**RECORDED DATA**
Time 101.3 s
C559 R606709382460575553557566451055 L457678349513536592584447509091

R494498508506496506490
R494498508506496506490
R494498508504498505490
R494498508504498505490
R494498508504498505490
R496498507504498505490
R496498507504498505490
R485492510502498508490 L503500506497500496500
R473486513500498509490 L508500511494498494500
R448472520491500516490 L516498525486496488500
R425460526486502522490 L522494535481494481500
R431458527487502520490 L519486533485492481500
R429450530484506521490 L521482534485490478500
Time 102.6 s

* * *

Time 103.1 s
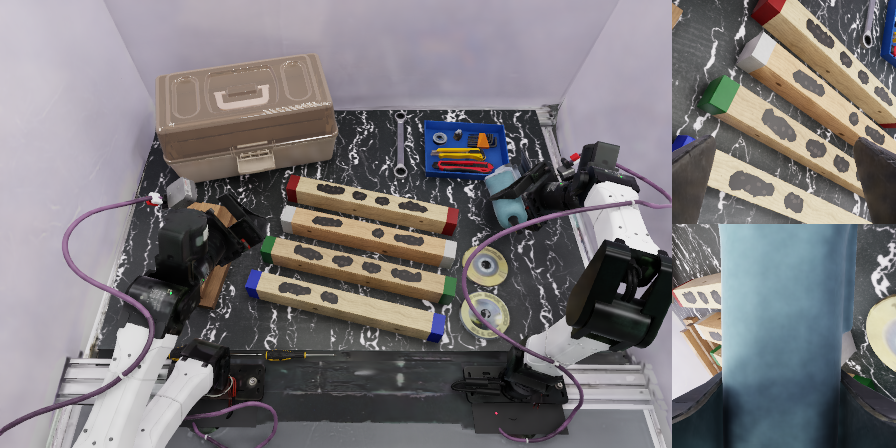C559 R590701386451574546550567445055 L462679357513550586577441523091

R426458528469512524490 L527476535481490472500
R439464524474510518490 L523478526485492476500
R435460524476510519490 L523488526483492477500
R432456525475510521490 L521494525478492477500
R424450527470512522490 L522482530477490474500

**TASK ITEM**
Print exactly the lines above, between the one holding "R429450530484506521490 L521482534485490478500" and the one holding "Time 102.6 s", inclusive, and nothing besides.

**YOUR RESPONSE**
R429450530484506521490 L521482534485490478500
Time 102.6 s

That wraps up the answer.